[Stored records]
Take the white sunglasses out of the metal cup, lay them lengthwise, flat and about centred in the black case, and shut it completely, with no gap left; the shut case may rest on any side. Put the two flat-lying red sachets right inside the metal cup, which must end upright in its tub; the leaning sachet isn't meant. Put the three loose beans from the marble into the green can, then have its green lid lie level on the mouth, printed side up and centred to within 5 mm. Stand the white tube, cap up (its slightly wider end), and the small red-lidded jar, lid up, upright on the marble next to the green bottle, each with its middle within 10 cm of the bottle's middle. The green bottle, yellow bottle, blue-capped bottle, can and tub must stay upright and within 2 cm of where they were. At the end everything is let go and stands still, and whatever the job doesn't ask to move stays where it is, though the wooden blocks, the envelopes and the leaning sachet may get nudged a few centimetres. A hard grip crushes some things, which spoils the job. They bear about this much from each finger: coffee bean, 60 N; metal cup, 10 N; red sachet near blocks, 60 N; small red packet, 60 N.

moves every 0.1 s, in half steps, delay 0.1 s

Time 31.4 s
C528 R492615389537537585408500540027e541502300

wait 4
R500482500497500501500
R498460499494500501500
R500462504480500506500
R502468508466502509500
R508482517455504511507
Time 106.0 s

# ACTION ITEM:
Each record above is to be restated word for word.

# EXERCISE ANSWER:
Take the white sunglasses out of the metal cup, lay them lengthwise, flat and about centred in the black case, and shut it completely, with no gap left; the shut case may rest on any side. Put the two flat-lying red sachets right inside the metal cup, which must end upright in its tub; the leaning sachet isn't meant. Put the three loose beans from the marble into the green can, then have its green lid lie level on the mouth, printed side up and centred to within 5 mm. Stand the white tube, cap up (its slightly wider end), and the small red-lidded jar, lid up, upright on the marble next to the green bottle, each with its middle within 10 cm of the bottle's middle. The green bottle, yellow bottle, blue-capped bottle, can and tub must stay upright and within 2 cm of where they were. At the end everything is let go and stands still, and whatever the job doesn't ask to move stays where it is, though the wooden blocks, the envelopes and the leaning sachet may get nudged a few centimetres. A hard grip crushes some things, which spoils the job. They bear about this much from each finger: coffee bean, 60 N; metal cup, 10 N; red sachet near blocks, 60 N; small red packet, 60 N.

moves every 0.1 s, in half steps, delay 0.1 s

Time 31.4 s
C528 R492615389537537585408500540027e541502300

wait 4
R500482500497500501500
R498460499494500501500
R500462504480500506500
R502468508466502509500
R508482517455504511507
Time 106.0 s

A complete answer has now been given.